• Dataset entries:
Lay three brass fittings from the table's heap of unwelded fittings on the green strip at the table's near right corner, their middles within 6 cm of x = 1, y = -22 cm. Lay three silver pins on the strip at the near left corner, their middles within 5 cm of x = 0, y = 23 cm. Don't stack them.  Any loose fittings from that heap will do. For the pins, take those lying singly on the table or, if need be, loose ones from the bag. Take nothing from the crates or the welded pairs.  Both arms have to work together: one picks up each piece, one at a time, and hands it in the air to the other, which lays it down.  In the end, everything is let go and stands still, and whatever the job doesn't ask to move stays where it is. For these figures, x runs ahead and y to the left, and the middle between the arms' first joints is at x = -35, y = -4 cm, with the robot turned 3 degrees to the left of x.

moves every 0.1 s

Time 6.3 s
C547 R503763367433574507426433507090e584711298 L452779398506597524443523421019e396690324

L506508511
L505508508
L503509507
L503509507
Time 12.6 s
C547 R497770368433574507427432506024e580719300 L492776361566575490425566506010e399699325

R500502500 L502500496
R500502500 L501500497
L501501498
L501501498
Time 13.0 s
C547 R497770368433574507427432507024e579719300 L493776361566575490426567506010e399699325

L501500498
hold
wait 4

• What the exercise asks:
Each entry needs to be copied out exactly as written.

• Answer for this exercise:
Lay three brass fittings from the table's heap of unwelded fittings on the green strip at the table's near right corner, their middles within 6 cm of x = 1, y = -22 cm. Lay three silver pins on the strip at the near left corner, their middles within 5 cm of x = 0, y = 23 cm. Don't stack them.  Any loose fittings from that heap will do. For the pins, take those lying singly on the table or, if need be, loose ones from the bag. Take nothing from the crates or the welded pairs.  Both arms have to work together: one picks up each piece, one at a time, and hands it in the air to the other, which lays it down.  In the end, everything is let go and stands still, and whatever the job doesn't ask to move stays where it is. For these figures, x runs ahead and y to the left, and the middle between the arms' first joints is at x = -35, y = -4 cm, with the robot turned 3 degrees to the left of x.

moves every 0.1 s

Time 6.3 s
C547 R503763367433574507426433507090e584711298 L452779398506597524443523421019e396690324

L506508511
L505508508
L503509507
L503509507
Time 12.6 s
C547 R497770368433574507427432506024e580719300 L492776361566575490425566506010e399699325

R500502500 L502500496
R500502500 L501500497
L501501498
L501501498
Time 13.0 s
C547 R497770368433574507427432507024e579719300 L493776361566575490426567506010e399699325

L501500498
hold
wait 4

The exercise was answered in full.